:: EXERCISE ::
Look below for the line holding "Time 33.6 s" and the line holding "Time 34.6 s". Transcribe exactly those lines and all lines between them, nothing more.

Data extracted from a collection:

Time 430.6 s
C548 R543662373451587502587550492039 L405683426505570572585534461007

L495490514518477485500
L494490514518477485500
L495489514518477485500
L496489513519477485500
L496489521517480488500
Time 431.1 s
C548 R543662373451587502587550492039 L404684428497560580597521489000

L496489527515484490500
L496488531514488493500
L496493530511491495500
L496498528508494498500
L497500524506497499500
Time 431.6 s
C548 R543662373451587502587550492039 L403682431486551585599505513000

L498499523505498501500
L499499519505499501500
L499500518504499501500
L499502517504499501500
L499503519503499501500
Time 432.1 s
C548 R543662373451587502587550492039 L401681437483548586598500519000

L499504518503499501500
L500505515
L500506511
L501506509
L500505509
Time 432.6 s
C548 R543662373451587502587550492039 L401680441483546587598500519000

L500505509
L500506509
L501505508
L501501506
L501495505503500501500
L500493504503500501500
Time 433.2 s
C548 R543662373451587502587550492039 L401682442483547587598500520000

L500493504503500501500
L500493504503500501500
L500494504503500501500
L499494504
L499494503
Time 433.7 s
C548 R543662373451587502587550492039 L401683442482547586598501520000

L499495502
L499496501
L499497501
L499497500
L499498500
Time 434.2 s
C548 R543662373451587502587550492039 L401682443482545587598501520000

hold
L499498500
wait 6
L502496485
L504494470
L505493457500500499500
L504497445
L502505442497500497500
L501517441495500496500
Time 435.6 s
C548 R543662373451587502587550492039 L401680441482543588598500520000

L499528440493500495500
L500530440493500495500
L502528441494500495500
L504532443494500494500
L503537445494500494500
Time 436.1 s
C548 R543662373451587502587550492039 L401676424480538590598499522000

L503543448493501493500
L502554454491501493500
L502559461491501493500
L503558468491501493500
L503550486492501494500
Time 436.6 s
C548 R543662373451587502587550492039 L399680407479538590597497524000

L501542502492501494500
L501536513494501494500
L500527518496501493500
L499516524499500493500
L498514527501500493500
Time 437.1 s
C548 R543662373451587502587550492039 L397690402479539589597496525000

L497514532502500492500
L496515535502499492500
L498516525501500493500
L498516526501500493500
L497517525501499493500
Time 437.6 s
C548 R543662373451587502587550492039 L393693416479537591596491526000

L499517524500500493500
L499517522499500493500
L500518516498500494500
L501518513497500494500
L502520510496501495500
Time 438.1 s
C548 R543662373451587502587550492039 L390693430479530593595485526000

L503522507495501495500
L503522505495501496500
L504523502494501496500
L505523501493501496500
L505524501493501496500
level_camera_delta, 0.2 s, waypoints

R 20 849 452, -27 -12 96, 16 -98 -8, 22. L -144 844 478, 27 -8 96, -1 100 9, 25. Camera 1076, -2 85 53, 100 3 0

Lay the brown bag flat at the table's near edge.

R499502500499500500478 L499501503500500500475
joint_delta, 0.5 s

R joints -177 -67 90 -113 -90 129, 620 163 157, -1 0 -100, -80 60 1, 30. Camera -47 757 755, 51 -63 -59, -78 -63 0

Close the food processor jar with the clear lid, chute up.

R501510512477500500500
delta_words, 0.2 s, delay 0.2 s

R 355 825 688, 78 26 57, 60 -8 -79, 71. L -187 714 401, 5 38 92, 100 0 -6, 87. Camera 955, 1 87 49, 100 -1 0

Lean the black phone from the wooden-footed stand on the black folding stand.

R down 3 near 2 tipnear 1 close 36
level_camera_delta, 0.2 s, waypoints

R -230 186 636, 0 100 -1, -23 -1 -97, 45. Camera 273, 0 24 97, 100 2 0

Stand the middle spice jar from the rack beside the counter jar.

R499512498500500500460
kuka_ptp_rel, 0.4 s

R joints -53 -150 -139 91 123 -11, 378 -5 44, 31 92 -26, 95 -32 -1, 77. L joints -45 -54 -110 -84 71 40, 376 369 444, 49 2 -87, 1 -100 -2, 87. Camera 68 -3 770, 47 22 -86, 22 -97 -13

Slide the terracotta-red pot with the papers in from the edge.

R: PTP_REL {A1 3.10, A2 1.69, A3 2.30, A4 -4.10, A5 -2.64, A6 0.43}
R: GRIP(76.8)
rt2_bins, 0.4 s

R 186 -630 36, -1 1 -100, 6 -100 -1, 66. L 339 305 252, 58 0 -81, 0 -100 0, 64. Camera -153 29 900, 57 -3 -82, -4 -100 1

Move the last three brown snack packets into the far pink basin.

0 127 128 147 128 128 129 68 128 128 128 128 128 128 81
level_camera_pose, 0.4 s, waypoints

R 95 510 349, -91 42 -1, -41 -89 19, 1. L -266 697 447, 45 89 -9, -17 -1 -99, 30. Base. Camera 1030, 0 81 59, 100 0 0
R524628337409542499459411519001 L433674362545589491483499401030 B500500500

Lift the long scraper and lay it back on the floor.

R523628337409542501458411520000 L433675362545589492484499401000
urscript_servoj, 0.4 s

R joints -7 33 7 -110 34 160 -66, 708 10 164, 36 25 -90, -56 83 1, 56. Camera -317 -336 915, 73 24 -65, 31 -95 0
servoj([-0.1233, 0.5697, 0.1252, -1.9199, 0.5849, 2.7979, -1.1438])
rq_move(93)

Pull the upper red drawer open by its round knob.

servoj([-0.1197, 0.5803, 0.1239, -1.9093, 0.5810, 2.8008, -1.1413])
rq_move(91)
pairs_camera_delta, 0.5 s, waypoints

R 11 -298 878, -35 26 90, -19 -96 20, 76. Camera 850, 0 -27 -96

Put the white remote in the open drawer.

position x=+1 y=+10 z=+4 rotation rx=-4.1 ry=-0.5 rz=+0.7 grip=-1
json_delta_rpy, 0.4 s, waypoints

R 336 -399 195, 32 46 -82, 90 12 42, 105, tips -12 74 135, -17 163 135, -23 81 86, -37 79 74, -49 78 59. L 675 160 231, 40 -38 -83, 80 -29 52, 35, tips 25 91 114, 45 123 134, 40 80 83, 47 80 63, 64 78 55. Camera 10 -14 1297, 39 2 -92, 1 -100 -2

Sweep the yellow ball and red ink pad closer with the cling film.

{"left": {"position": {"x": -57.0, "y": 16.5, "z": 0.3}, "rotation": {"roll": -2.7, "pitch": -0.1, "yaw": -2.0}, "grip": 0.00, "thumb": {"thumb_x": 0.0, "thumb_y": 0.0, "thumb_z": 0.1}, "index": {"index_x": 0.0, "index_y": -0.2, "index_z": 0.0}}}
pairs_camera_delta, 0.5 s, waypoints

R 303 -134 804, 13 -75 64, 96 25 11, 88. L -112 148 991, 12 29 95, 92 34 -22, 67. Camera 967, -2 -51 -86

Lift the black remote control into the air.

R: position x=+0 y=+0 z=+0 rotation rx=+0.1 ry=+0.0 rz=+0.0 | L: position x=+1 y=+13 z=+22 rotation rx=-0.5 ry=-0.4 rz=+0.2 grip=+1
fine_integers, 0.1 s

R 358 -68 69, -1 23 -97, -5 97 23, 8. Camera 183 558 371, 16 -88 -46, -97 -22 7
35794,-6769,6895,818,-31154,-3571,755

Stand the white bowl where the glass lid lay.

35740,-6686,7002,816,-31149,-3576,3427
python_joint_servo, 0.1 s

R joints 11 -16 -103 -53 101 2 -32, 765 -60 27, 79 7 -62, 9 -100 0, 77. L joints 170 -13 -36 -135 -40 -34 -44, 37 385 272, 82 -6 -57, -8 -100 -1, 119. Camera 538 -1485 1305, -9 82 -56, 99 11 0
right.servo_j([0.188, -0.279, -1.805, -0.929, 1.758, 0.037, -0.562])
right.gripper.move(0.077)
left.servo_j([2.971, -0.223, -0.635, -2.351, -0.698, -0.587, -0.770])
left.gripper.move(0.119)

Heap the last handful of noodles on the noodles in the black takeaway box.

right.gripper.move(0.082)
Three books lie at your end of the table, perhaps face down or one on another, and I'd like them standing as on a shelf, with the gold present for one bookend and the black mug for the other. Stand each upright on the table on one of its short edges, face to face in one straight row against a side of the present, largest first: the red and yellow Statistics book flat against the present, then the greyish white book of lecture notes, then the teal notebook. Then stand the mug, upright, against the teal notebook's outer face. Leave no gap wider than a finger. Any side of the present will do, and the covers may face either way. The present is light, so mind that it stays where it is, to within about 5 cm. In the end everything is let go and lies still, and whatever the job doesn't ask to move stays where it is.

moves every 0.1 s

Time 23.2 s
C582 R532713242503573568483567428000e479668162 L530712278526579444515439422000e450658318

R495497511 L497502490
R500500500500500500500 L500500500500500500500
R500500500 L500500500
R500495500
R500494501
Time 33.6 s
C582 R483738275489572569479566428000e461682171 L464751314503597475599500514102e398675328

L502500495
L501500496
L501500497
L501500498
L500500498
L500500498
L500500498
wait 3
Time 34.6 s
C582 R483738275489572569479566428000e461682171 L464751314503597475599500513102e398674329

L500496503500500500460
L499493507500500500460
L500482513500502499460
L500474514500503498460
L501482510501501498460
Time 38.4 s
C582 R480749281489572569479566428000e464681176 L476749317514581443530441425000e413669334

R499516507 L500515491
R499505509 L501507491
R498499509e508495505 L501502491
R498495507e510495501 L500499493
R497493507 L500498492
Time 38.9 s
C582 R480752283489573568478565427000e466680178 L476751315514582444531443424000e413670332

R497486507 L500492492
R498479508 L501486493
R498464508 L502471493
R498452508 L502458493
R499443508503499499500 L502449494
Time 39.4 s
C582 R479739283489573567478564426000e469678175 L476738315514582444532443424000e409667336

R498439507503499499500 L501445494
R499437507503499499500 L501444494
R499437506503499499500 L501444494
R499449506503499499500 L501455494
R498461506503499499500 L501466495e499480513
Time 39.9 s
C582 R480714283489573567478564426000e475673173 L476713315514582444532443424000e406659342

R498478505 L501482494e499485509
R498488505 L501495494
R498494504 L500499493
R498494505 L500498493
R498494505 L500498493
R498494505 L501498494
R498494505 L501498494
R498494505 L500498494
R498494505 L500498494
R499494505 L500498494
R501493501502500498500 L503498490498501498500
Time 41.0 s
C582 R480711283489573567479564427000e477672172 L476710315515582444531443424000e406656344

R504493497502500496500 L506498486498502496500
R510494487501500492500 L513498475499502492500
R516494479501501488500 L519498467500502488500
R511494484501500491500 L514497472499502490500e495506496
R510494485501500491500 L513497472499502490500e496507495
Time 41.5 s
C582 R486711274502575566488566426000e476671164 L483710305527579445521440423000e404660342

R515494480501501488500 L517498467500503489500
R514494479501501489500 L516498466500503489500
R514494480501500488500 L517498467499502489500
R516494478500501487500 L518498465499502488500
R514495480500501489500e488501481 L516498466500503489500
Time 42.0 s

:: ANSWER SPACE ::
Time 33.6 s
C582 R483738275489572569479566428000e461682171 L464751314503597475599500514102e398675328

L502500495
L501500496
L501500497
L501500498
L500500498
L500500498
L500500498
wait 3
Time 34.6 s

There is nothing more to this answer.